14 of the best Bernie memes and why I love 'em. Hint: it's not what you think

14 of the best Bernie memes and why I love 'em. Hint: it's not what you think

Keep those Bernie memes coming!

I love those doctored photos appearing on social media of a grumpy-faced Bernie Sanders sitting on a metal folding chair, donning a mask, heavy winter jacket and a cute pair of wooly mittens (made of recycled materials).

He looks as though he's a bored, cold husband waiting for his wife to finish shopping at Walmart.


As most of you know, the photo was originally taken at the presidential inauguration. Since then, it's been photoshopped time and time and time again, putting Bernie in a never-ending array of incongruent places and situations.

He's selling girl scout cookies.


He's on the moon next to the American flag.


At a fashion show, wedged in between Queen Elizabeth and Anna Wintour, the editor-in-chief of "Vogue Magazine."

On a TV news anchor desk. In a boxing ring with a young, buff Muhammad Ali. On "The Dating Game" with three hotties.


In a beauty parlor. On a roller coaster.  Attending my Facebook friend's wedding.  With the the cast of the "Golden Girls" and "Seinfeld" and "Friends."




He appears with Forrest Gump on a park bench and in "Star Wars" scenes.


Playing chess with the actress in "The Queen's Gambit."


At the beach with Chris Christie.


At an art gallery


and inserted into famous works of art such as Edward Hopper's painting "Nighthawks."



He's perched on a steel beam 69 floors above New York City in the iconic black and white photo from 1932.


And, my personal favorite, Bernie "Dibs" Sanders with his tush parked in a shoveled-out parking space on a snowy street in Chicago.


Yes, I love 'em all.
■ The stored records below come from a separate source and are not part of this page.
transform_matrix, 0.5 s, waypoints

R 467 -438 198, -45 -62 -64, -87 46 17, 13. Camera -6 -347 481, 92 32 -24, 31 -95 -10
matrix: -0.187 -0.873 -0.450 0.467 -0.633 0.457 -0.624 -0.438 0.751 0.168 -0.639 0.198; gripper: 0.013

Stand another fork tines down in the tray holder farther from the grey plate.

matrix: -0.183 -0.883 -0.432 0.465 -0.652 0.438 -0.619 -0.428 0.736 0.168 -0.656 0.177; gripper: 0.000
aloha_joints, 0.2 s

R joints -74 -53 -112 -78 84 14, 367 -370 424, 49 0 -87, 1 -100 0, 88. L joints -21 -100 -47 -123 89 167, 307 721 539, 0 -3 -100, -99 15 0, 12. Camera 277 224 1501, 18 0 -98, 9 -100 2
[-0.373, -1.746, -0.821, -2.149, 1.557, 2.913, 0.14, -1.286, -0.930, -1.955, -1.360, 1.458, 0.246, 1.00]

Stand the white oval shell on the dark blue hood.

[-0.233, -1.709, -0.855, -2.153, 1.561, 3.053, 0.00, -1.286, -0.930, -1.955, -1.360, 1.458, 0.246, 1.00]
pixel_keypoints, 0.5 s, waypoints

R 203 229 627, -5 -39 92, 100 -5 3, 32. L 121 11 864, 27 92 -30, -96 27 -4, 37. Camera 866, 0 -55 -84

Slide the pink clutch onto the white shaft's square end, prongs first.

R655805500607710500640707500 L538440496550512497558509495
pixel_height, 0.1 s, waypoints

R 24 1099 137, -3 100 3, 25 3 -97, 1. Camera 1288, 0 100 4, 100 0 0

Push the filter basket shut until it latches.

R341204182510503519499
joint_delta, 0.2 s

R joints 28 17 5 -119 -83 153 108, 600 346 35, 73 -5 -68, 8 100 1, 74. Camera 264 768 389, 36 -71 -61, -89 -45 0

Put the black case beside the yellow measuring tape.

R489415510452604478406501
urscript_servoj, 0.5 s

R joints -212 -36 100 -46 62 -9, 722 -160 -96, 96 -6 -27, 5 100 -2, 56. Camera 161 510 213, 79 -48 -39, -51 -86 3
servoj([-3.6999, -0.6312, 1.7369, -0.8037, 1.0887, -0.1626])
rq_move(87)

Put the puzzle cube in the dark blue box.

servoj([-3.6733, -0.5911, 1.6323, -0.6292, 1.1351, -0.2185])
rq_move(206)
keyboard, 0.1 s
Not so much because they are cute and clever and ridiculously funny. All of which is true. It's because of what they represent-- a certain lightness in the air. Since the inauguration, it's as if a 500-ton weight has been lifted from many of our collective hearts.

It feels like a return to normalcy, back to a time when we could be silly on social media instead of constantly outraged by the daily dose of something awful tasting that Trump did or said.

It's still the honeymoon period for Biden. Most likely, it won't last long. But for now, let's enjoy it. Take a deep breath. Exhale. It feels pretty, pretty, pretty good.